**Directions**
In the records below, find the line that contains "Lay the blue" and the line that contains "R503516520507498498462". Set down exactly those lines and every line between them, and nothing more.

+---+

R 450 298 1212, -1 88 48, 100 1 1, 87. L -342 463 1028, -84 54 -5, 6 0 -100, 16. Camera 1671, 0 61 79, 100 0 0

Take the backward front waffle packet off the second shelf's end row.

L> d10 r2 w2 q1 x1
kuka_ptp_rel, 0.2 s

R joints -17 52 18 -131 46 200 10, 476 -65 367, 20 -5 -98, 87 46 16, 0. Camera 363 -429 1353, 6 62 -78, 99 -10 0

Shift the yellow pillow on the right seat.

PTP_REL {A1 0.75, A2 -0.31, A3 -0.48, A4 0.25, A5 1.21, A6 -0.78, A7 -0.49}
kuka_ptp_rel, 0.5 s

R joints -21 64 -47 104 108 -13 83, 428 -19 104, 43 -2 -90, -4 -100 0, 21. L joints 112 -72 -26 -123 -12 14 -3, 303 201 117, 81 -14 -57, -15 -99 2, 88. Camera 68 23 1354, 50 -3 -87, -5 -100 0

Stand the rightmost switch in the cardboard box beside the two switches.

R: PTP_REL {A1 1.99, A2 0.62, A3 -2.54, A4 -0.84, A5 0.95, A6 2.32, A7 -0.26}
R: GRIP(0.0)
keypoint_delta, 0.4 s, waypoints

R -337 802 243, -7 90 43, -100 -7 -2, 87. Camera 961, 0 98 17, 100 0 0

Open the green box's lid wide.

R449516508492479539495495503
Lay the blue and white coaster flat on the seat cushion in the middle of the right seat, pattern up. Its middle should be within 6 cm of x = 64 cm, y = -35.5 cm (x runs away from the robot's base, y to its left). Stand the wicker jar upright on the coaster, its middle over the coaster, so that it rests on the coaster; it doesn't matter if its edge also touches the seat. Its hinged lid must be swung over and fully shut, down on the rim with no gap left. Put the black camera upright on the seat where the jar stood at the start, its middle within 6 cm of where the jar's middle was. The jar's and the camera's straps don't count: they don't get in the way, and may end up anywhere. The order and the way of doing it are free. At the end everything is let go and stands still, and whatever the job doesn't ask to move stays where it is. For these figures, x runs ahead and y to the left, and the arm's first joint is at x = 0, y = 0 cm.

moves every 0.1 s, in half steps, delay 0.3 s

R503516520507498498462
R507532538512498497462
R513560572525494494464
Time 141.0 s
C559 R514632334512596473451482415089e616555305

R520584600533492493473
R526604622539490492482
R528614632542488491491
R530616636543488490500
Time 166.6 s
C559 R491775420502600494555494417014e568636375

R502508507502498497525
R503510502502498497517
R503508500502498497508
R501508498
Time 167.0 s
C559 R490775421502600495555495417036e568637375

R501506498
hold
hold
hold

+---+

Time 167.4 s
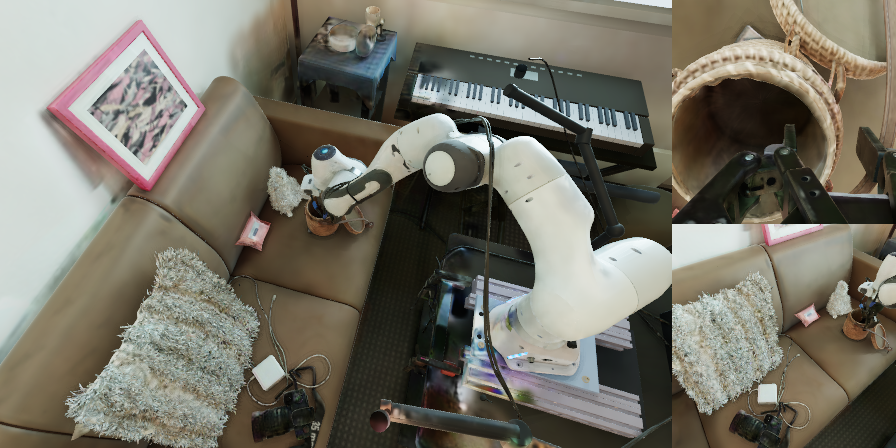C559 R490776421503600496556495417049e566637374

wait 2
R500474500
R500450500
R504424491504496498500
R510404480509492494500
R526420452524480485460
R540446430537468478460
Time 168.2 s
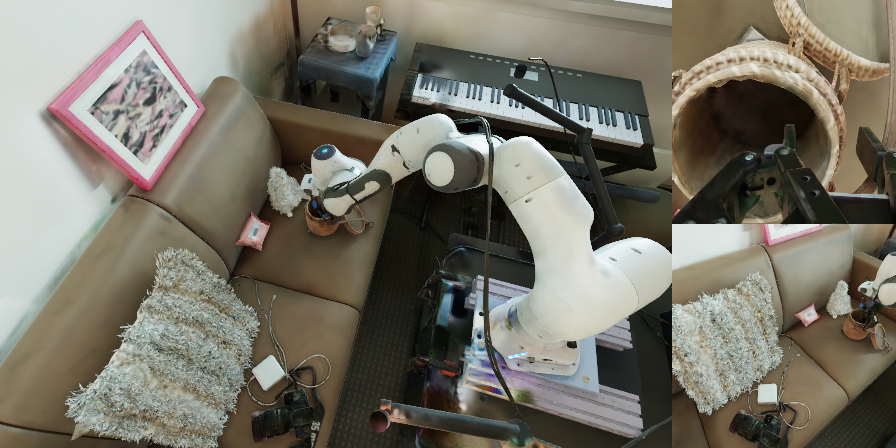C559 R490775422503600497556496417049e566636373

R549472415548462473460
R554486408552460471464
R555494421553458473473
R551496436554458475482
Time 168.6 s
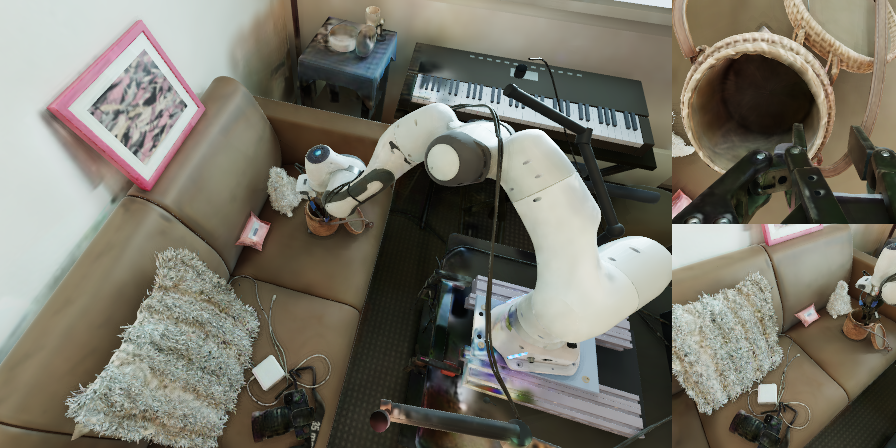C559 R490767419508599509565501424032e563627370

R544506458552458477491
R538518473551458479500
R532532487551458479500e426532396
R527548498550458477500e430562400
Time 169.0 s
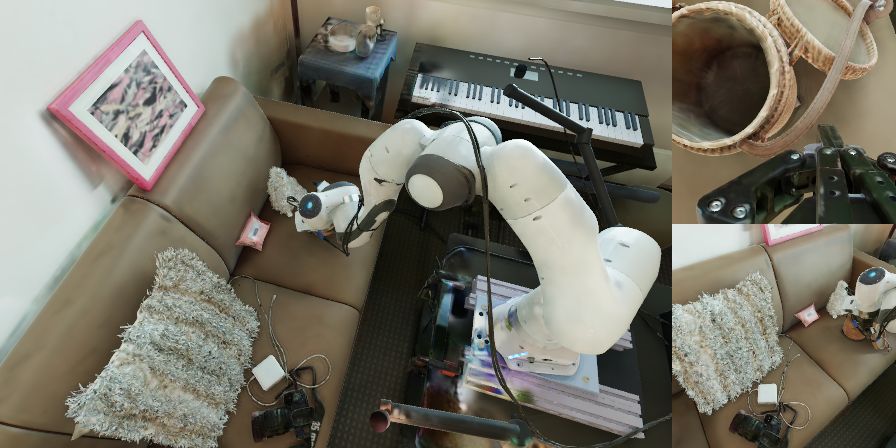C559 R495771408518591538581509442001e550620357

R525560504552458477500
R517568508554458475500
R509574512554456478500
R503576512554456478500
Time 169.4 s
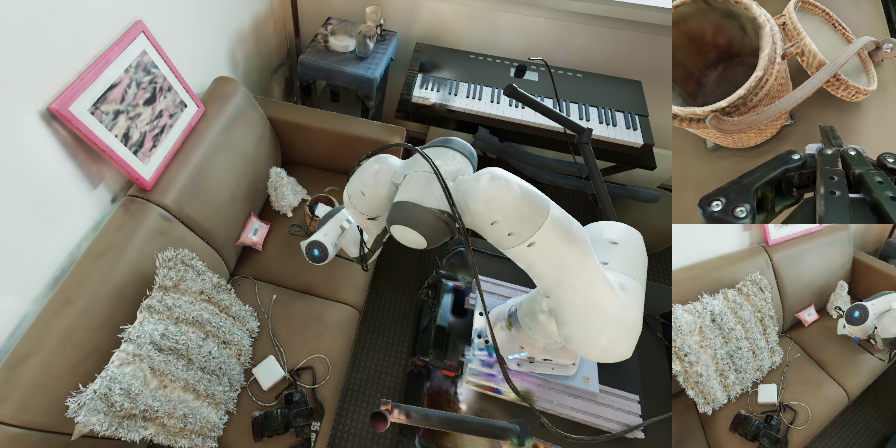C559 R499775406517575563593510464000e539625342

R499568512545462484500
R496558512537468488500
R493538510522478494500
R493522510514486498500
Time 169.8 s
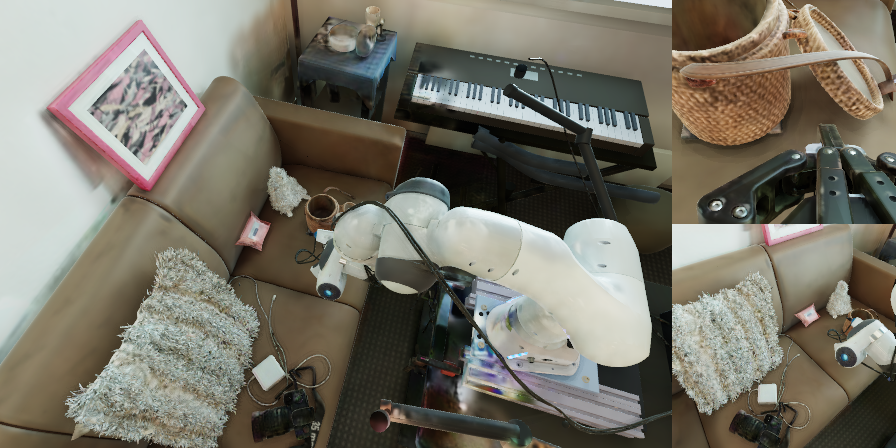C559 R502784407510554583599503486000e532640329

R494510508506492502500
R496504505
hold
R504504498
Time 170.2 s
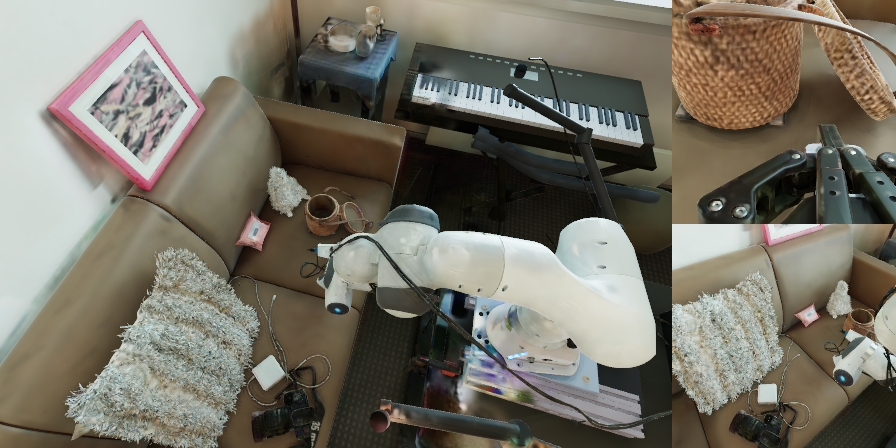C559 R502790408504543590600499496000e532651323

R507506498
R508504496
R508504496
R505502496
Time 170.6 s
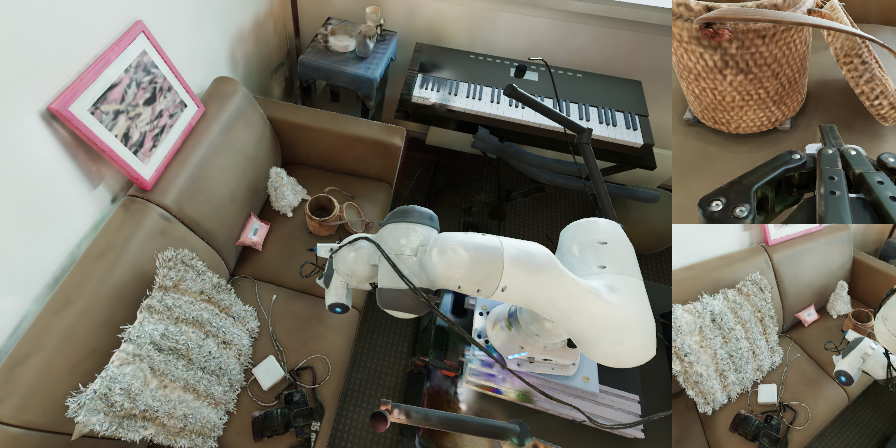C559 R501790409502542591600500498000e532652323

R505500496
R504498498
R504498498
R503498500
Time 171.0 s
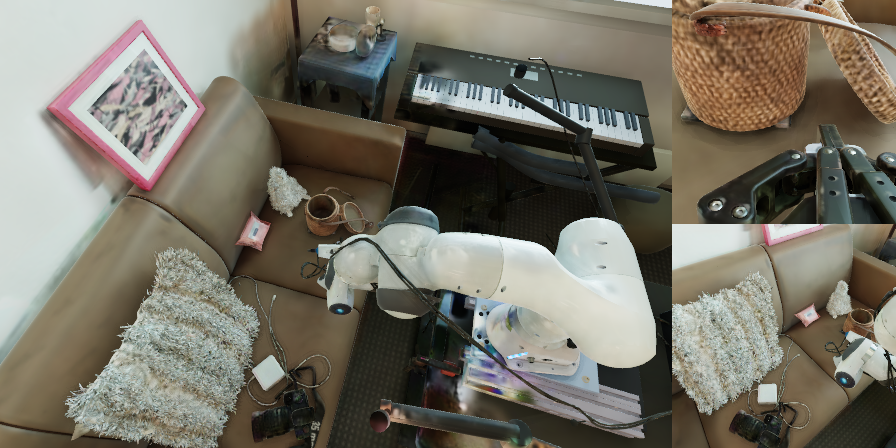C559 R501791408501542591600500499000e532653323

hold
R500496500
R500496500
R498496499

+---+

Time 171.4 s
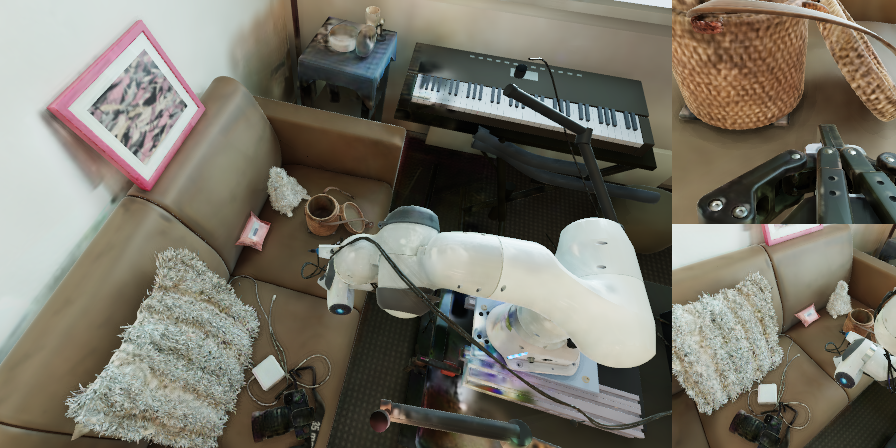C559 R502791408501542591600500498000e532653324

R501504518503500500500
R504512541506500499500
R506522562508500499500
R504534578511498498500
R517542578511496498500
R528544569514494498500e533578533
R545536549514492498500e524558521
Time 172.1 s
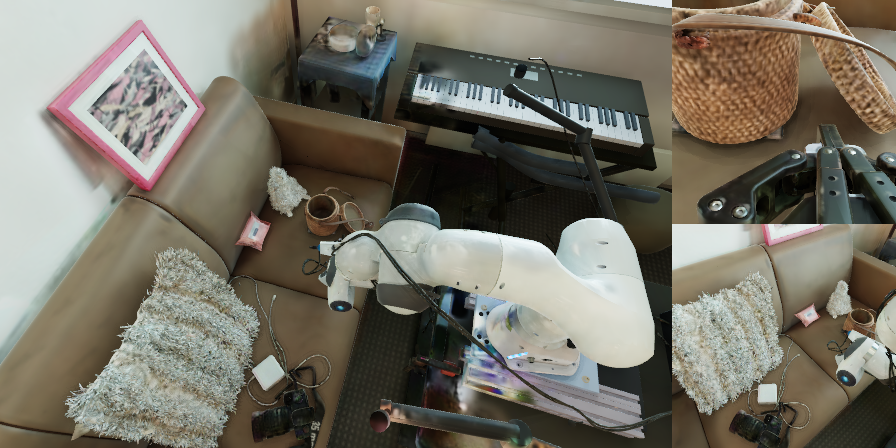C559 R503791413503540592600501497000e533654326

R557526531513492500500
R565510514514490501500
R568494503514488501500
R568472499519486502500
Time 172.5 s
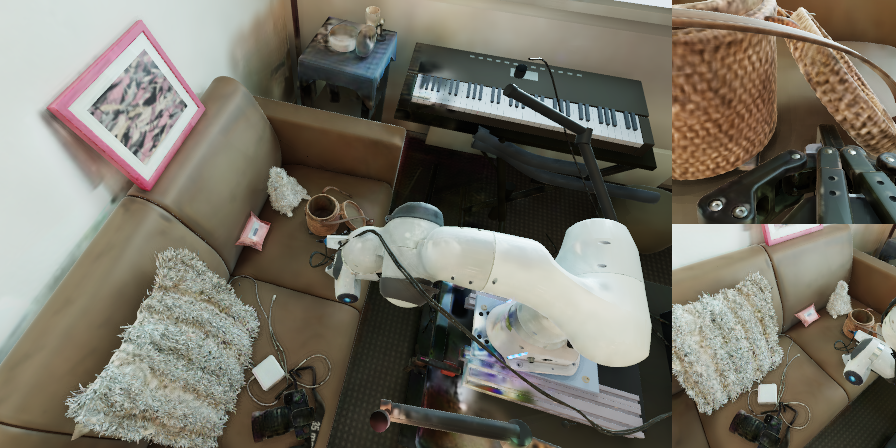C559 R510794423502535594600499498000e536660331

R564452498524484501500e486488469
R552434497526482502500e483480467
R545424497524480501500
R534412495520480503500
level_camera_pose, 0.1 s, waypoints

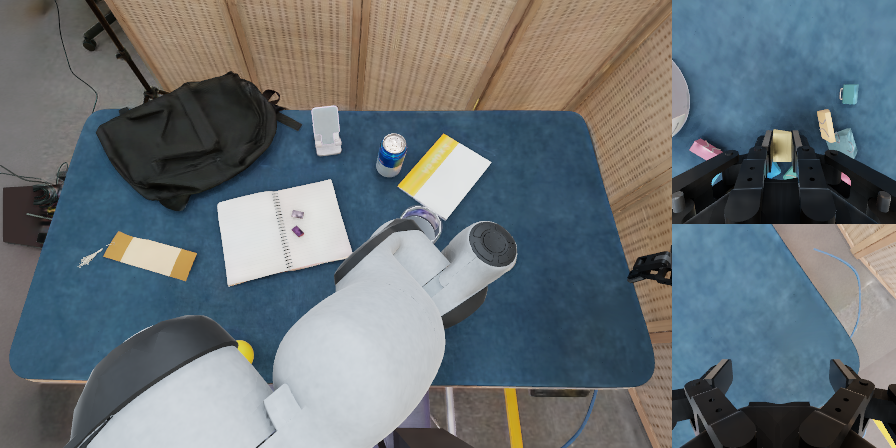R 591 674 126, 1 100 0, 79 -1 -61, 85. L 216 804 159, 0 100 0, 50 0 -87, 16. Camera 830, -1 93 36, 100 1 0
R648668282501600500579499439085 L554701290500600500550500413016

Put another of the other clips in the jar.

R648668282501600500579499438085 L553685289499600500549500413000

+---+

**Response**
Lay the blue and white coaster flat on the seat cushion in the middle of the right seat, pattern up. Its middle should be within 6 cm of x = 64 cm, y = -35.5 cm (x runs away from the robot's base, y to its left). Stand the wicker jar upright on the coaster, its middle over the coaster, so that it rests on the coaster; it doesn't matter if its edge also touches the seat. Its hinged lid must be swung over and fully shut, down on the rim with no gap left. Put the black camera upright on the seat where the jar stood at the start, its middle within 6 cm of where the jar's middle was. The jar's and the camera's straps don't count: they don't get in the way, and may end up anywhere. The order and the way of doing it are free. At the end everything is let go and stands still, and whatever the job doesn't ask to move stays where it is. For these figures, x runs ahead and y to the left, and the arm's first joint is at x = 0, y = 0 cm.

moves every 0.1 s, in half steps, delay 0.3 s

R503516520507498498462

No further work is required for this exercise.